Neurochemical populations of inhibitory interneurons

The finding that NPY-, galanin-, nNOS- and parvalbumin-containing inhibitory interneurons differed in receptor expression pattern and in their responses to noxious stimuli strongly suggests that these neurochemical markers reveal functionally distinct populations.

We already know that there are differences in their postsynaptic targets (Fig. 5). Two distinct targets for the axons of NPY cells have been identified: nociceptive projection neurons in lamina III that possess the neurokinin 1 receptor (NK1r), and PKCγ-expressing excitatory interneurons in lamina II [42,46,47]. These axons are thought to originate from different populations of NPY-containing interneurons [46], and it is possible that these differ in terms of laminar location and/or sst2A receptor expression. Because many NPY cells respond to noxious stimulation, those innervating the lamina III projection neurons may be involved in attenuating nociceptive inputs to these cells by a mechanism involving feed-forward inhibition and thus limit the degree of pain felt after a noxious stimulus [52]. nNOS-containing GABAergic axons, which are also likely to originate from local inhibitory interneurons, selectively innervate a population of giant lamina I projection neurons that lack the NK1r [49]. Interestingly, both the giant cells [49] and the nNOS+ inhibitory interneurons in laminae I–II are activated by subcutaneous formalin, and nNOS cells may therefore limit the responses of the giant projection neurons after formalin injection. Nothing is apparently known about the postsynaptic targets of the galanin-containing inhibitory interneurons, except that they arborize mainly in laminae I–IIo [64]. The parvalbumin neurons largely correspond to islet cells [1,10,12], and their location in laminae III–III, together with the lack of pERK or Fos expression after various types of noxious stimulus, is compatible with the suggestion that they receive low-threshold mechanoreceptive, rather than nociceptive primary afferent input [21]. Hughes et al. have recently demonstrated that axons of the parvalbumin cells form axo-axonic synapses onto myelinated low-threshold mechanoreceptors, and they are therefore likely to generate the surround inhibition necessary for maintaining tactile acuity [21]. It is important to note that each of these neurochemical classes of inhibitory interneuron may be further subdivided into distinct populations. It is also likely that there are additional functional populations still to be identified among the inhibitory interneurons that lack galanin, nNOS, NPY or parvalbumin, and that these will include cells responding to noxious stimulation.

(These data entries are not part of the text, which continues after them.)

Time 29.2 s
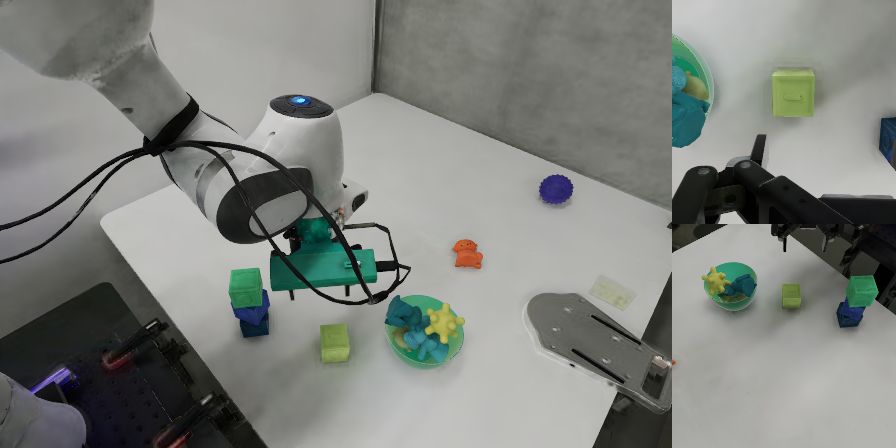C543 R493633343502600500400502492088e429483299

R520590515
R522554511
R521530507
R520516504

Ross et al. reported that loss of inhibitory interneurons in mice lacking the transcription factor Bhlhb5 leads to increased itching [50]. We have recently found that Bhlhb5−/− mice exhibited substantial depletion of both galanin- and nNOS-containing inhibitory interneurons, but not of NPY or parvalbumin cells (A.J. Todd, E. Polgár and S.E. Ross, unpublished observations). Because many of the galanin and nNOS cells are activated by noxious stimuli, one or both of these populations may contribute to scratch-mediated inhibition of itch.

Conflict of interest statement

The authors report no conflict of interest.